For a growing number of Afrikaners, the new South Africa is an alien world of squatters' camps and begging bowls. Photojournalist Simon Wood meets the people who lost most when Mandela won.

It is a Thursday afternoon at a busy intersection in Johannesburg's Bryanston district. The traffic robot turns green and the white Mercs and BMWs, four-wheel-drives and the occasional pick-up truck, with a black family's whole world piled on to the tailgate, pull away from the lights. Not far off are the gleaming towers of Sandton, a symbol of South African prosperity and an area where great wealth can be glimpsed, albeit behind electric fences and razor wire. The majority of up-market cars are still driven by middle- and upper-income whites, but many belong to the growing class of wealthy blacks. In a country where carjacking and other violent crimes are an everyday fact of life, all have their windows closed and doors firmly locked. Alongside the cars weave the inevitable gaggle of roadside Africans selling a variety of useful and useless items, many of them dressed in no more than rags. This is the new South Africa that many now expect to find.


Then something happens to shatter the illusion. A white man carrying a cardboard notice takes up position at the side of the road. His placard reads: 'Hell is no joke. I never knew this will happen to me. Please help. Family to support. Thanking you'. From the grammar it is clear he is an Afrikaner and one of the new emerging class of so-called 'poor whites'. Ten years ago it would have been unimaginable to see a white man begging by the roadside; nowadays it is commonplace. These working-class Afrikaners are the very people whom apartheid was designed to protect and those who had most to lose from its demise. For many of them, 'the nightmare' of black rule is their new reality.
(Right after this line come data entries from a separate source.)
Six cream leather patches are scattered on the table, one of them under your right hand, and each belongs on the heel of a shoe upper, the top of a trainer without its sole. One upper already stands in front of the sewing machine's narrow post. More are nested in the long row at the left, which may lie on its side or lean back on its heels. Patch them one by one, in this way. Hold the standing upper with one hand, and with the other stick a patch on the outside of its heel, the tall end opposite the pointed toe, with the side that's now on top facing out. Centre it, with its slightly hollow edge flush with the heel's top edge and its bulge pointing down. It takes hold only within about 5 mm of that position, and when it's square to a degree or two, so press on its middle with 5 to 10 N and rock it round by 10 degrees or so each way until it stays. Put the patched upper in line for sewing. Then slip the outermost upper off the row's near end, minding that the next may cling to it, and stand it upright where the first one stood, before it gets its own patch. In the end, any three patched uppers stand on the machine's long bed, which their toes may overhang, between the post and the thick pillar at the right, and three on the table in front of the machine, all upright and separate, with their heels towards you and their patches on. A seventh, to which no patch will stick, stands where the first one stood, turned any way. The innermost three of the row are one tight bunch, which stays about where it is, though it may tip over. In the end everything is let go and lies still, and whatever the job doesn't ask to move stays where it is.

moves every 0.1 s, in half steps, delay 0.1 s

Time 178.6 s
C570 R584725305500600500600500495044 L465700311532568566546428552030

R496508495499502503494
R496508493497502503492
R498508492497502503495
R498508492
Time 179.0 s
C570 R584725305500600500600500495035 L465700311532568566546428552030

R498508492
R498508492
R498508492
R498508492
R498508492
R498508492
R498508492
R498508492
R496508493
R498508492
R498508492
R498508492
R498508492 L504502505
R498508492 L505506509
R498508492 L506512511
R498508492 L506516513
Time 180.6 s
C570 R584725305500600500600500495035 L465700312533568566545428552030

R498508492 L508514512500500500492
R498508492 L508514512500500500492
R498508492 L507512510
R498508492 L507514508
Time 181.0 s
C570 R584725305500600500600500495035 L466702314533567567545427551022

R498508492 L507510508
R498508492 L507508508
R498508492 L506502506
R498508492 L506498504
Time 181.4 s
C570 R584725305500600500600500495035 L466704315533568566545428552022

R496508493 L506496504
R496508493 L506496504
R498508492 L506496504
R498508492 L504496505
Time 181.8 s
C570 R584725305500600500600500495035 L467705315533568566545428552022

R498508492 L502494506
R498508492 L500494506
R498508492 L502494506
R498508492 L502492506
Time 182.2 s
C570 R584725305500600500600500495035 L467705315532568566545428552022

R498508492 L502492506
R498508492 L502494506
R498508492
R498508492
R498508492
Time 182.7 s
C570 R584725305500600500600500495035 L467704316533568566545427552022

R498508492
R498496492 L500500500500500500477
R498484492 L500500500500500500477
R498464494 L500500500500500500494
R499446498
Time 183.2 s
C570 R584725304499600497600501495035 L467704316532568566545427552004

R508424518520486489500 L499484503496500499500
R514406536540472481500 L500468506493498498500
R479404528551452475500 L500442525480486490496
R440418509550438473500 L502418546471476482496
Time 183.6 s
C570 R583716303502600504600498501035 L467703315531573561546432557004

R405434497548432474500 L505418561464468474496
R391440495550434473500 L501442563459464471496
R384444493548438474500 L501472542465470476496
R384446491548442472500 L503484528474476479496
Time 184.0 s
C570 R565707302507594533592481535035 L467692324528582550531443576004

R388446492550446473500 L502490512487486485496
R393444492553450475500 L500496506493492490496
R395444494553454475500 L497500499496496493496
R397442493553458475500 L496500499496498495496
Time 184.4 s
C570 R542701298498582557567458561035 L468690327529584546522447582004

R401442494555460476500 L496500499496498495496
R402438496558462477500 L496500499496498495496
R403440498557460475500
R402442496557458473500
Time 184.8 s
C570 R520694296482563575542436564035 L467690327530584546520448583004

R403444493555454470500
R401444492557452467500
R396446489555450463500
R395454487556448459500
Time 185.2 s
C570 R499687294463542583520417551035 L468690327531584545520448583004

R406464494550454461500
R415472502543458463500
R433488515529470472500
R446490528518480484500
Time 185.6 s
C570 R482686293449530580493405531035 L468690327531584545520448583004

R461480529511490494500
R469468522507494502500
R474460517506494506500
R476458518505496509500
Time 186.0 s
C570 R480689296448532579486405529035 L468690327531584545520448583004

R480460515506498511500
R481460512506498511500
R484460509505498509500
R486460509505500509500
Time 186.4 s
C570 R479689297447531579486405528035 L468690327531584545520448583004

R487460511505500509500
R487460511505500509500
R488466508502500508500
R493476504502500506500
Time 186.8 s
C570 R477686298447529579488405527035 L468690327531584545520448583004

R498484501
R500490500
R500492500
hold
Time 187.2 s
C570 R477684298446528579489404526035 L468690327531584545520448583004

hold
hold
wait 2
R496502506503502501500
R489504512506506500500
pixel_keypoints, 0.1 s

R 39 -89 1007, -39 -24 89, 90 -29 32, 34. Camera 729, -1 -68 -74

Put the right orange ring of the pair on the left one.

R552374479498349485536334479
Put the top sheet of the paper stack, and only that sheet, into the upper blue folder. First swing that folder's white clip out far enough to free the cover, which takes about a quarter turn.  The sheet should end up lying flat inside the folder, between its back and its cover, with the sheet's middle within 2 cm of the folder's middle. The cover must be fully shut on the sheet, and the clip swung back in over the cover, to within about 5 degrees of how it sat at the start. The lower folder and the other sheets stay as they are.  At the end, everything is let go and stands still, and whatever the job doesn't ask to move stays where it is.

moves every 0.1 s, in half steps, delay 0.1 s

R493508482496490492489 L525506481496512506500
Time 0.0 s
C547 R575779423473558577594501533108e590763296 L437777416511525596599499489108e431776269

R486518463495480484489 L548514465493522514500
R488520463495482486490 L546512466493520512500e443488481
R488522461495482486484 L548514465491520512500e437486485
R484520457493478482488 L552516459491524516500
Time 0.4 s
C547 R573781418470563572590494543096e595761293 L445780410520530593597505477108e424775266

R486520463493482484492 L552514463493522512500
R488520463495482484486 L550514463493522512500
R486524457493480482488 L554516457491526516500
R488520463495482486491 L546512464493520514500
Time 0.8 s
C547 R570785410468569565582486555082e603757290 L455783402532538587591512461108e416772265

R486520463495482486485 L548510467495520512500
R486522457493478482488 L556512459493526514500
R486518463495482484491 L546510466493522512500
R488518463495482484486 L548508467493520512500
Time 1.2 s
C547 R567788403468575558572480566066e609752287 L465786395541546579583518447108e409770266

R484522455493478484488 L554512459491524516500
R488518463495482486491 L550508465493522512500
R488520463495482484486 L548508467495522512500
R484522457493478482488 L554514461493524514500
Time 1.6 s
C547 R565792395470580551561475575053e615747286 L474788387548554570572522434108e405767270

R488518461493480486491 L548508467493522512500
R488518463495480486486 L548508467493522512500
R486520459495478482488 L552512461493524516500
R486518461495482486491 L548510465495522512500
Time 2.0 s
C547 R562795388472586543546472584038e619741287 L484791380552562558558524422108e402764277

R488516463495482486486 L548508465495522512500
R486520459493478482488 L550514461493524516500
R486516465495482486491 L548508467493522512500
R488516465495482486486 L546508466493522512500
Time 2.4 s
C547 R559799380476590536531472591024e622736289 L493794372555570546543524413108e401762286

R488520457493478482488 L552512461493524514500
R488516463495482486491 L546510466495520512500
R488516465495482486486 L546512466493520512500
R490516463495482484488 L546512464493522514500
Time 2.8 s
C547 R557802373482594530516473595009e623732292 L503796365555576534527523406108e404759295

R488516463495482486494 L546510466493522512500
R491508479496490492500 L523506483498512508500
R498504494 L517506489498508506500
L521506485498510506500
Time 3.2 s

'Och man, there's no future for us whites in South Africa. It's finished for us here. This is the black man's country now, but we can't leave. We've got nowhere to go.' This sentiment was often repeated during my journey into the 'poor white' world of post-apartheid South Africa.

It is difficult to get a precise picture of the current scale of this problem from the range of statistics available. The latest United Nations development programme report shows that out of a total population of 45m in 2002, nearly half were living below the national poverty line; of those, 91.1 per cent were Africans (black South Africans, as opposed to Afrikaners, who are also classified as 'Europeans'). Unquestionably, black poverty represents the greatest challenge to the government, but white impoverishment is steadily increasing, leading to myriad social problems. The same report states that in 1995, a year after Nelson Mandela came to power, 1.5 per cent of whites lived below the poverty line, whereas in 2002 that figure had risen to 6.9 per cent. Other research claims that joblessness among whites has risen by perhaps as much as 15 per cent per year over the past few years; some reports indicate that 10 per cent of Afrikaner households now have an average income which puts them into the poorest groups. What is clear, however, is that over 350,000 people may be classified as poor, with some research claiming that up to 150,000 are destitute and struggling for survival. The latter inhabit a twilight world of squatter camps, shelters, trailer parks and low-cost accommodation.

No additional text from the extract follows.